Amazon Redshift is the managed data warehouse solution offered by Amazon Web Services. It has a collection of computing resources called nodes, which are organized into a group called a cluster. The first node you create is called the leader node. If customers add more, they are called a compute node. Each cluster runs an Amazon Redshift engine and contains one or more databases.
- Amazon Redshift is built on the data warehouse technology MPP (Massive Parallel Processing) ParAccel by Actian. The product is a simple and cost-effective way to analyze all your business data using customers existing business intelligence tools.
- Amazon Redshift is a relational database management system, as such it is compatible with other RDBMS applications. Although it provides the same functionality as a typical RDBMS, including online transaction processing (OLTP) functions such as inserting and deleting data, Amazon Redshift is optimized for high-performance analysis and reporting of very large datasets
Data compression reduces storage requirements, thereby reducing disk I/O, which improves query performance. When you execute a query, the compressed data is read into memory, then uncompressed during query execution.
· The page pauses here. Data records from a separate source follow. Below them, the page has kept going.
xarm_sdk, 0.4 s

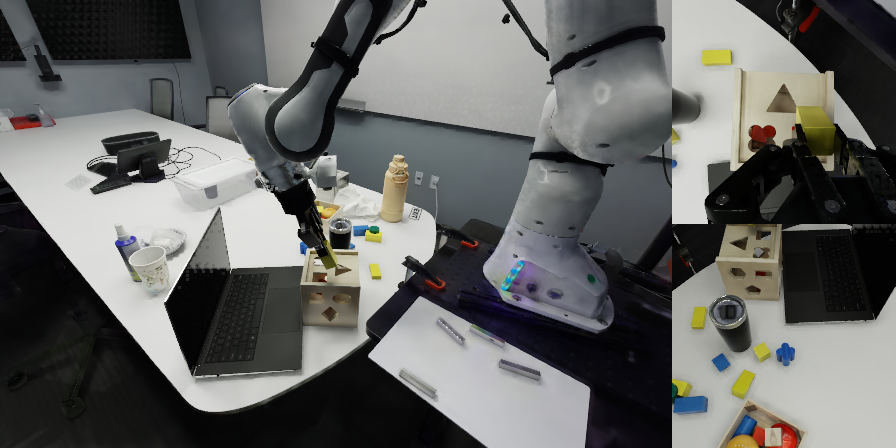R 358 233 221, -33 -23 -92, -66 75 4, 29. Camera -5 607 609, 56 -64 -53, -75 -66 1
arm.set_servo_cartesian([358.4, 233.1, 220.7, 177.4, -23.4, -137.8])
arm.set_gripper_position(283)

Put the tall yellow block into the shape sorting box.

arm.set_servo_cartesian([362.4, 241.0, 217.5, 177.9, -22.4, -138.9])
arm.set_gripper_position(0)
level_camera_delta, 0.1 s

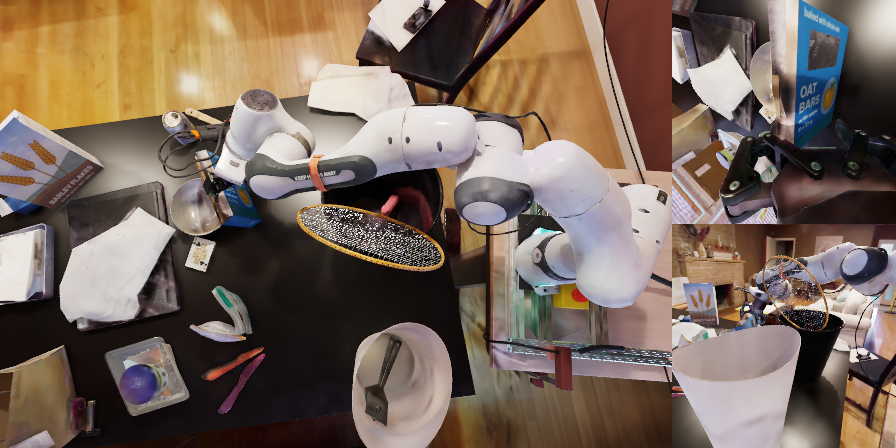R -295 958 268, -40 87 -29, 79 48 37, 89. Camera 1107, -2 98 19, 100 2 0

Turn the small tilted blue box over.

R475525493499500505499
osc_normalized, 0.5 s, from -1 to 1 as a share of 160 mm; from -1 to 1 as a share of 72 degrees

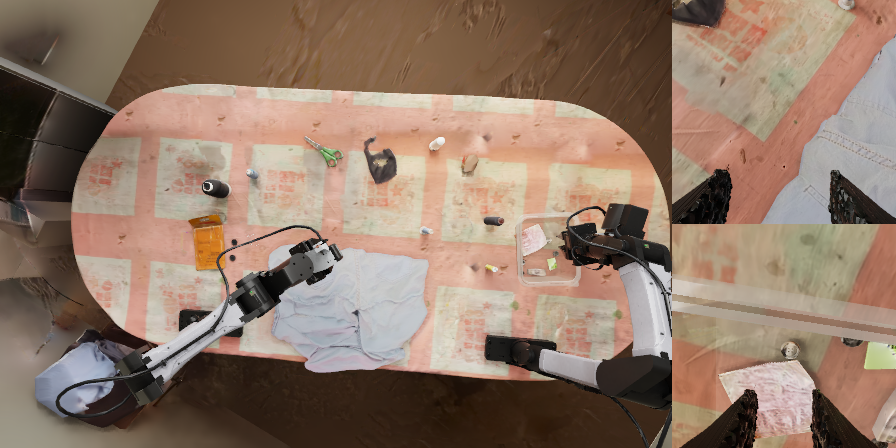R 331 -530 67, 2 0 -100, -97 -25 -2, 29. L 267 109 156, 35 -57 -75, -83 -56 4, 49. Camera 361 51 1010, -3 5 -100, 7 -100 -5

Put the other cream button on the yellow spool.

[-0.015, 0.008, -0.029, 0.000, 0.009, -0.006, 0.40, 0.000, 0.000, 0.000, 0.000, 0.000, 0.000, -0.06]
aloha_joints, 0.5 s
- Loading less data into memory enables Amazon Redshift to allocate more memory to analyzing the data.
- Because columnar storage stores similar data sequentially, Amazon Redshift is able to apply adaptive compression encodings specifically tied to columnar data types.
- The best way to enable data compression on table columns is by allowing Amazon Redshift to apply optimal compression encodings when you load the table with data.
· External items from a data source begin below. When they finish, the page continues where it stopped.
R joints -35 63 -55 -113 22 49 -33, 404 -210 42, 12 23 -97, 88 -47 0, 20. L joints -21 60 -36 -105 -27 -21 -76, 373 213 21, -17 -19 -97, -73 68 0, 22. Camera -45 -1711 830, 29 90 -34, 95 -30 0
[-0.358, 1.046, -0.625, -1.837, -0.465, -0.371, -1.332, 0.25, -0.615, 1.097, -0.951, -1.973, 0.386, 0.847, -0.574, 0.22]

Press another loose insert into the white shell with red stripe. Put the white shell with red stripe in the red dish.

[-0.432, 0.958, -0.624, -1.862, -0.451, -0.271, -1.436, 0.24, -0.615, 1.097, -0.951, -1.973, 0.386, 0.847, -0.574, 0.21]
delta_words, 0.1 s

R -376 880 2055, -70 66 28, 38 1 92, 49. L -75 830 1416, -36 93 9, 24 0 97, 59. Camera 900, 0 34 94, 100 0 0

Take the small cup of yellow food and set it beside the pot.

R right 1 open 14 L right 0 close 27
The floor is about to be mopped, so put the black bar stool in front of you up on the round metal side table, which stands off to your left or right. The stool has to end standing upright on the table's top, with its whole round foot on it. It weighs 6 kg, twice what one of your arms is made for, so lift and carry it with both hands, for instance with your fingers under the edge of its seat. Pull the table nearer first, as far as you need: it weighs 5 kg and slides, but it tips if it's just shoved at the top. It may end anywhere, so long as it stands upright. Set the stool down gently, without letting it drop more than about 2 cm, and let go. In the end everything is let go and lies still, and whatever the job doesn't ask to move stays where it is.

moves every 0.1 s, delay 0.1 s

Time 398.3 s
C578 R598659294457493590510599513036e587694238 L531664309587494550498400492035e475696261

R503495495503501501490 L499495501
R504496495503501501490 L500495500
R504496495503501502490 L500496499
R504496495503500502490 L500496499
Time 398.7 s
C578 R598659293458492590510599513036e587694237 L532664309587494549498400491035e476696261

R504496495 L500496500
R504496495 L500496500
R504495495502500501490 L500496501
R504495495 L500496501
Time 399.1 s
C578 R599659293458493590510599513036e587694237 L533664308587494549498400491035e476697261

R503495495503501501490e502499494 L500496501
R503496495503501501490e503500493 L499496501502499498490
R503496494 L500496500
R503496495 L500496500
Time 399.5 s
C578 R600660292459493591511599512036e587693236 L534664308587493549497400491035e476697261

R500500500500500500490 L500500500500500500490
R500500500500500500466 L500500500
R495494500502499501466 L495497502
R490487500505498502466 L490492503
Massively parallel processing (MPP) allows fast execution of the most complex queries operating on large amounts of data. Multiple compute nodes handle all query processing leading up to final result aggregation, with each core of each node executing the same compiled query segments on portions of the entire data.
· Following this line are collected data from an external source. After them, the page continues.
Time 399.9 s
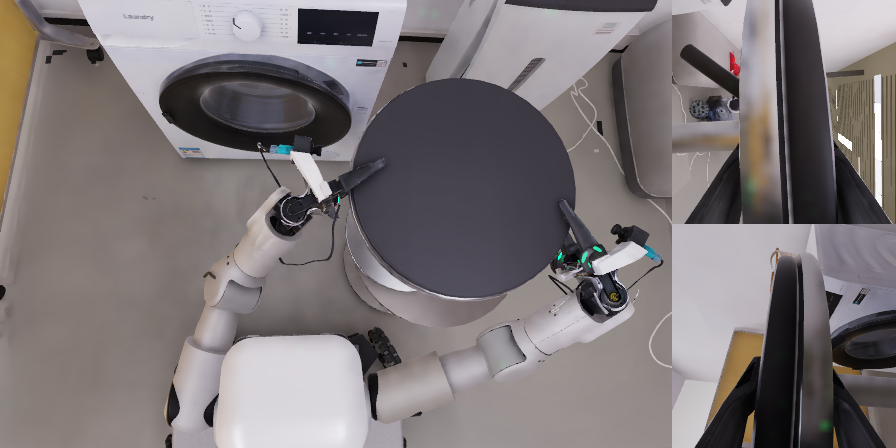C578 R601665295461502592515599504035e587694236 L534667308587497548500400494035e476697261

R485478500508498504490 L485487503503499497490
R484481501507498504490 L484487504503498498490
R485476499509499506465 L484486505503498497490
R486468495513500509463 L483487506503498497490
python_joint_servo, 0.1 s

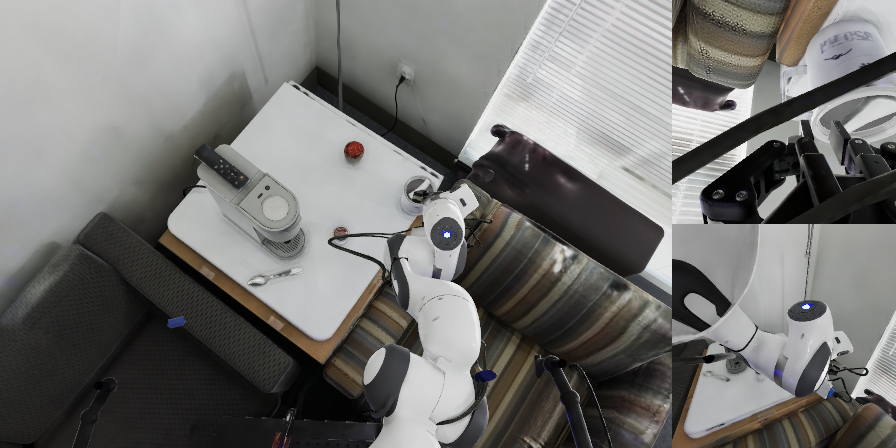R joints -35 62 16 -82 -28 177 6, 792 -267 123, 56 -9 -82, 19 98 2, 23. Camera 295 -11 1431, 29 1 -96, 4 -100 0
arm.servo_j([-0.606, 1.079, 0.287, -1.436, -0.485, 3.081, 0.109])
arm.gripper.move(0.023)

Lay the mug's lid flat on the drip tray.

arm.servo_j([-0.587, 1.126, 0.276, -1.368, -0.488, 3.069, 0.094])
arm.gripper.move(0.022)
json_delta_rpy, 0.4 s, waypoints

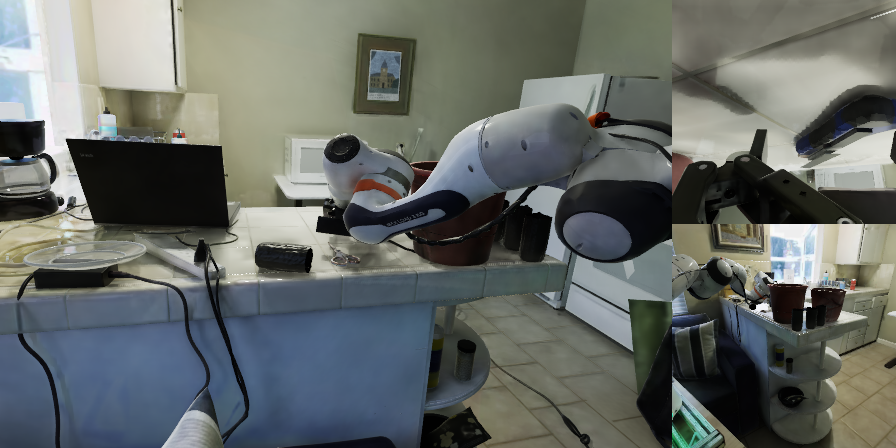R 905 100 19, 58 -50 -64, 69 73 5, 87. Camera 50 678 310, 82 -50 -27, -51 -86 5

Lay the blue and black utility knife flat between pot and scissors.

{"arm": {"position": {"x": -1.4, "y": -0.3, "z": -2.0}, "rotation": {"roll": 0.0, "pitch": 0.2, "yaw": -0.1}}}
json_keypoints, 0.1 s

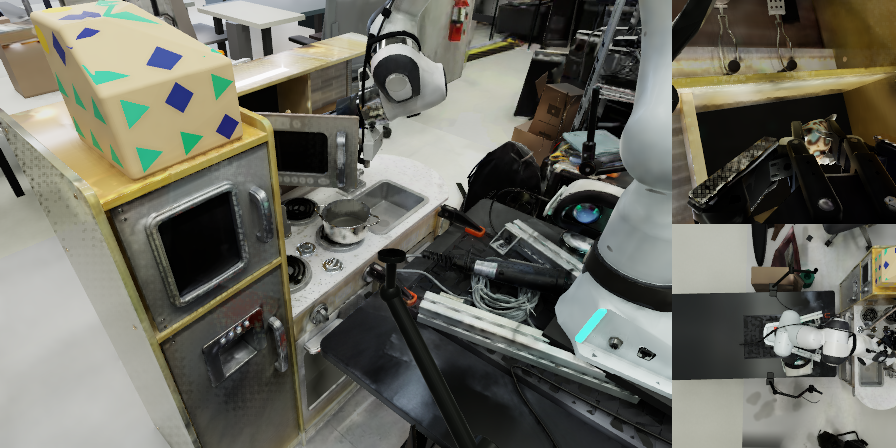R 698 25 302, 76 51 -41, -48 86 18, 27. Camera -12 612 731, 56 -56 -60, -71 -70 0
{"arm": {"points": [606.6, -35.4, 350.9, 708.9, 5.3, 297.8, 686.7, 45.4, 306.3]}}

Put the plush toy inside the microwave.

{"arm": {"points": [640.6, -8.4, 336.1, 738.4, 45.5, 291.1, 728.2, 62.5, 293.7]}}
- Amazon Redshift distributes the rows of a table to the compute nodes so that the data can be processed in parallel.
- By selecting an appropriate distribution key for each table, customers can optimize the distribution of data to balance the workload and minimize movement of data from node to node.
Columnar storage for database tables drastically reduces the overall disk I/O requirements and is an important factor in optimizing analytic query performance.
- Storing database table information in a columnar fashion reduces the number of disk I/O requests and reduces the amount of data you need to load from disk.
- Loading less data into memory enables Amazon Redshift to perform more in-memory processing when executing queries.
- When columns are sorted appropriately, the query processor is able to rapidly filter out a large subset of data blocks
The leader node distributes fully optimized compiled code across all of the nodes of a cluster. Compiling the query eliminates the overhead associated with an interpreter and therefore increases the execution speed, especially for complex queries.
- The compiled code is cached and shared across sessions on the same cluster, so subsequent executions of the same query will be faster, often even with different parameters.
- The execution engine compiles different code for the JDBC connection protocol and for ODBC and psql(libq) connection protocols, so two clients using different protocols will each incur the first-time cost of compiling the code.
To reduce query execution time and improve system performance, Amazon Redshift caches the results of certain types of queries in memory on the leader node.
- When a user submits a query, Amazon Redshift checks the results cache for a valid, cached copy of the query results. If a match is found in the result cache, Amazon Redshift uses the cached results and doesn’t execute the query, and the result of caching is transparent to the user.
- To maximize cache effectiveness and efficient use of resources, Amazon Redshift doesn’t cache some large query result sets. Amazon Redshift determines the number of entries in the cache and the instance type of the customer Amazon Redshift cluster.
Amazon Redshift workload management (WLM) enables users to flexibly manage priorities within workloads so that short, fast-running queries won’t get stuck in queues behind long-running queries.
- Amazon Redshift WLM creates query queues at runtime according to service classes, which define the configuration parameters for various types of queues, including internal system queues and user-accessible queues.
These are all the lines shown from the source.